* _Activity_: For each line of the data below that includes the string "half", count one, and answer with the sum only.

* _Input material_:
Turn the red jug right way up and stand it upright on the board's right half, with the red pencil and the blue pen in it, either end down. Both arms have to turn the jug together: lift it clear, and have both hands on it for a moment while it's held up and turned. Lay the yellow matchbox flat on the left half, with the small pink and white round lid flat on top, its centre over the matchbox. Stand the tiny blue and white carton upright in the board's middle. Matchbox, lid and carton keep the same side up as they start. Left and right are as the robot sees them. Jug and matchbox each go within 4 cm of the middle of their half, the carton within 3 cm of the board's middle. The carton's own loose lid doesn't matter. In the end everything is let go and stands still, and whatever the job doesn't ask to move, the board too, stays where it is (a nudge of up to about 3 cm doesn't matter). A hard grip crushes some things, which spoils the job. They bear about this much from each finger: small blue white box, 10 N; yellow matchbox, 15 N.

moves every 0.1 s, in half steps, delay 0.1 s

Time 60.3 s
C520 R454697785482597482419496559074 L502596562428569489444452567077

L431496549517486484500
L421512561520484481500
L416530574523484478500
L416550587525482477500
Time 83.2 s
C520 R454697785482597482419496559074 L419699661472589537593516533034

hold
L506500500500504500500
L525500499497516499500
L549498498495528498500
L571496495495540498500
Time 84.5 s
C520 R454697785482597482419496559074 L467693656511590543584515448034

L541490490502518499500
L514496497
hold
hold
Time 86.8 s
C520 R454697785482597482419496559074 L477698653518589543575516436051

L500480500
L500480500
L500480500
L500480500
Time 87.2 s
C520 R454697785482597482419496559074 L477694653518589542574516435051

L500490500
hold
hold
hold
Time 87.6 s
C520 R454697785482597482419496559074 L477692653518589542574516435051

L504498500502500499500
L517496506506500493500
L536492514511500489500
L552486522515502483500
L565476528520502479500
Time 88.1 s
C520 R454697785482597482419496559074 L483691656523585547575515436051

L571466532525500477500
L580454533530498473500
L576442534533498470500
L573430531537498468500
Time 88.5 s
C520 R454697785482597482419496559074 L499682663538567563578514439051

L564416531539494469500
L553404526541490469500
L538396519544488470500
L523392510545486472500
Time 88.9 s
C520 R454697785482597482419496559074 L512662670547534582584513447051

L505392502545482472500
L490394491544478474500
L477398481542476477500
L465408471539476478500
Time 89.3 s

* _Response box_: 2